Für eine solche Klage ist allerdings der bedachte Vermächtnisnehmer in vollem Umfang darlegungs- und beweisbelastet. Er ist derjenige, der auf Grund des lückenhaften Testaments bildlich gesprochen gegen den Strom schwimmt. So ist von ihm darzulegen und zu beweisen, (1.) dass das Testament eine Lücke enthält, (2.) dass es sich um eine unbewusste, d. h. nicht von vornherein gesehene und in Kauf genommene Lücke handelt, (3.) was der Erblasser angeordnet hätte, wenn er die Lücke gesehen hätte („Ermittlung des hypothetischen Willens im Wege des Weiter- und zu Ende Denkens des Testaments“) und (4.) dass der in dem dritten Schritt ermittelte unterstelle Wille aus dem Testament wenigstens andeutungsweise hervorgeht. Nur und erst wenn der Richter bei allen vier Schritten überzeugt werden kann, hat die Klage Erfolg. Anderenfalls trägt der Kläger die gesamten Kosten des Verfahrens, d. h. die Gerichtskosten und die Anwaltskosten sowohl seines eigenen wie auch des gegnerischen Anwalts. Problematisch ist insoweit, dass jeder der vier Schritte angreifbar ist und im Rahmen derartiger gerichtlicher Verfahren regelmäßig auch angegriffen wird.

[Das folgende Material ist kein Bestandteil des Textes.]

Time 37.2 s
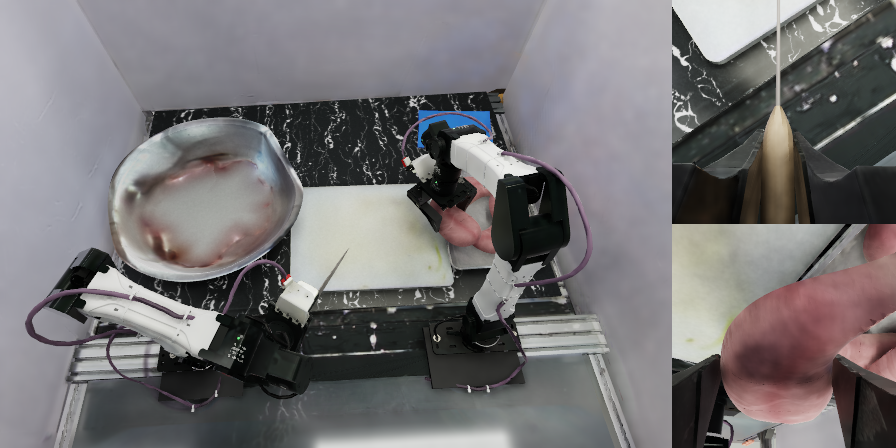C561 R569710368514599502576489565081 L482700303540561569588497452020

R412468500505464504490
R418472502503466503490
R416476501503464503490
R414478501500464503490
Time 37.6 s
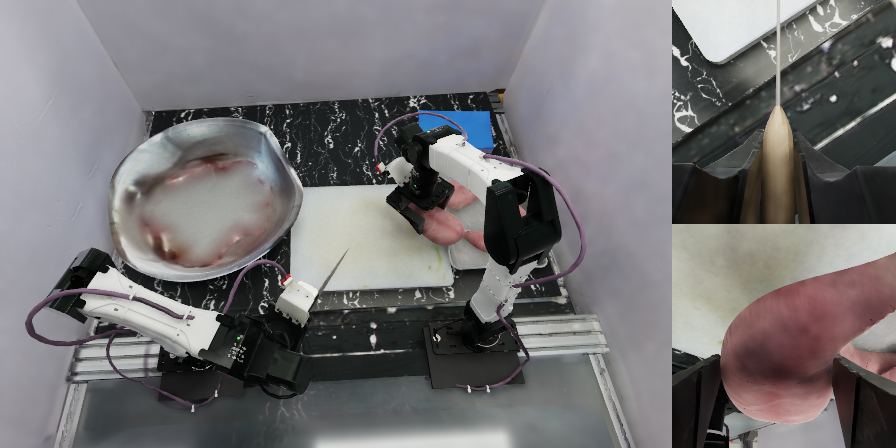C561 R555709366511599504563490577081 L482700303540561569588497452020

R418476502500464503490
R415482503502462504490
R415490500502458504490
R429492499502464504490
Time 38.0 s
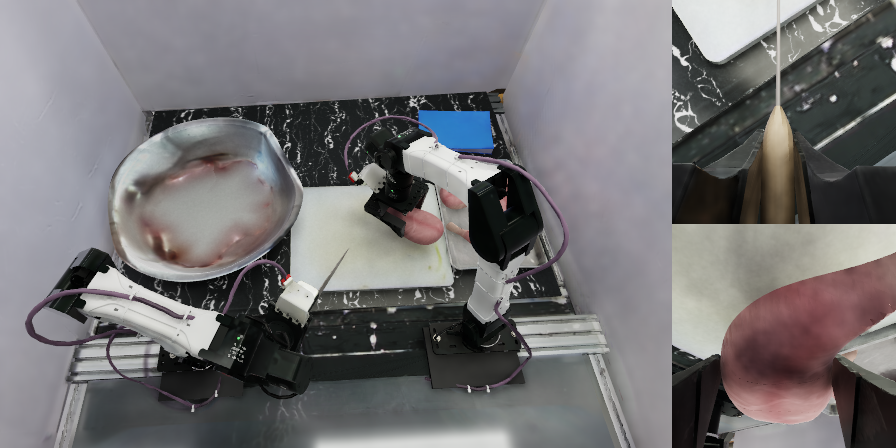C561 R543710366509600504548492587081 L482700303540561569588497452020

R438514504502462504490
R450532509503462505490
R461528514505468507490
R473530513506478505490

Im konkreten Fall hatte der Patensohn Erfolg, auch wenn ihn das gesamte Verfahren viel Zeit und Nerven gekostet hatte. Gleichwohl sollten derartige Verfahren tunlichst bereits im Keim vermieden und Testamente gerade nicht auslegungsbedürftig sein. Wenn es aber – wie in der Praxis häufig – doch zu Auslegungsprozessen kommt, haben sie doch ein Gutes. Sie sind wichtig, weil sie die Sichtweise des prozessführenden Rechtsanwalts schärfen und er den so gewonnenen Erfahrungsschatz spiegelbildlich für die Gestaltung streitvermeidender und gerade nicht auslegungsbedürftiger Testamente nutzen kann.